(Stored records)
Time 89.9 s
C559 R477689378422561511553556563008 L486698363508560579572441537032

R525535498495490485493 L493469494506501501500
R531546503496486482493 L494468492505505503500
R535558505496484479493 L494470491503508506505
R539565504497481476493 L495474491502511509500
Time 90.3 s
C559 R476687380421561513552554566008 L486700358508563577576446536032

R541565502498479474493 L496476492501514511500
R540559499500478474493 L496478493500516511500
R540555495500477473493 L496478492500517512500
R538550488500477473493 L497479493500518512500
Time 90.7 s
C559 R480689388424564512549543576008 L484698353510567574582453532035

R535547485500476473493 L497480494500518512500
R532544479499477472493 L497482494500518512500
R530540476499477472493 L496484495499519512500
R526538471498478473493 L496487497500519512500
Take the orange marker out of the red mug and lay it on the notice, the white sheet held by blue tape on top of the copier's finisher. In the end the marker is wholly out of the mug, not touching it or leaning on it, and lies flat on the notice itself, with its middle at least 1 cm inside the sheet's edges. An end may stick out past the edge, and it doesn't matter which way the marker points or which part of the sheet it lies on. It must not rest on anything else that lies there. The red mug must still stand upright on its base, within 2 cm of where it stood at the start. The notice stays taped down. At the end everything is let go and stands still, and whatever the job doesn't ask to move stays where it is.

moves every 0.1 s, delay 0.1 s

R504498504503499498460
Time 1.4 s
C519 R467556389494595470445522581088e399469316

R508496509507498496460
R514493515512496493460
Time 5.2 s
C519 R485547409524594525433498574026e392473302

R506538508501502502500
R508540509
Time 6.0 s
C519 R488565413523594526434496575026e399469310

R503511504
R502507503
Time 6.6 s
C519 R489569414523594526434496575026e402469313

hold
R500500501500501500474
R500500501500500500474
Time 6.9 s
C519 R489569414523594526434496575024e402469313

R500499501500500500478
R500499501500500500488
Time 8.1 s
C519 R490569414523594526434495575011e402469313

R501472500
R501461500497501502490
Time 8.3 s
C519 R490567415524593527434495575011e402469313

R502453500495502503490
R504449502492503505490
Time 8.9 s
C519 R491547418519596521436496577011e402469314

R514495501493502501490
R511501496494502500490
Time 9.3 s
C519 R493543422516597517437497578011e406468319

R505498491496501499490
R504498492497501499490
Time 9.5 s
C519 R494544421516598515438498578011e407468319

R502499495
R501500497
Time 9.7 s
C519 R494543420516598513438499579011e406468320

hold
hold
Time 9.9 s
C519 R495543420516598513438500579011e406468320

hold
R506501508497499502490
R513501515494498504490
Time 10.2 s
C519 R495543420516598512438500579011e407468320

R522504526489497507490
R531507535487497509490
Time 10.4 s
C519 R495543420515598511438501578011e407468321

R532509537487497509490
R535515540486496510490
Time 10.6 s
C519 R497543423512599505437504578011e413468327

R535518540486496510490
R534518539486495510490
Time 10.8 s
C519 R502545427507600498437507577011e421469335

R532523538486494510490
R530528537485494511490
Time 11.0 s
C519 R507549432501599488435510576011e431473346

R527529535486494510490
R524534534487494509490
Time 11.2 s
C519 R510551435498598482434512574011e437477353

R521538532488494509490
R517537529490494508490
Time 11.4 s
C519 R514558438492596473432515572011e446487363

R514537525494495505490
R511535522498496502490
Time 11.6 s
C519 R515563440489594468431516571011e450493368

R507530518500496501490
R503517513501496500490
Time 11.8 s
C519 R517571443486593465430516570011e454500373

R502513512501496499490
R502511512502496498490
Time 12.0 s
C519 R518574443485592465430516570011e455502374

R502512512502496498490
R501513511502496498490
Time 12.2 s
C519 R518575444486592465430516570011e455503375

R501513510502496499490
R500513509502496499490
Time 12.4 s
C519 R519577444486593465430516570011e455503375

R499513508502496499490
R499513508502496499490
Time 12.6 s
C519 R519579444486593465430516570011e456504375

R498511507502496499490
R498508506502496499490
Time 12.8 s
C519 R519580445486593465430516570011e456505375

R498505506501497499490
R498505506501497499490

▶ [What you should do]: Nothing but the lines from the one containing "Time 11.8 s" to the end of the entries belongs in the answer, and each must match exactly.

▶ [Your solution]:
Time 11.8 s
C519 R517571443486593465430516570011e454500373

R502513512501496499490
R502511512502496498490
Time 12.0 s
C519 R518574443485592465430516570011e455502374

R502512512502496498490
R501513511502496498490
Time 12.2 s
C519 R518575444486592465430516570011e455503375

R501513510502496499490
R500513509502496499490
Time 12.4 s
C519 R519577444486593465430516570011e455503375

R499513508502496499490
R499513508502496499490
Time 12.6 s
C519 R519579444486593465430516570011e456504375

R498511507502496499490
R498508506502496499490
Time 12.8 s
C519 R519580445486593465430516570011e456505375

R498505506501497499490
R498505506501497499490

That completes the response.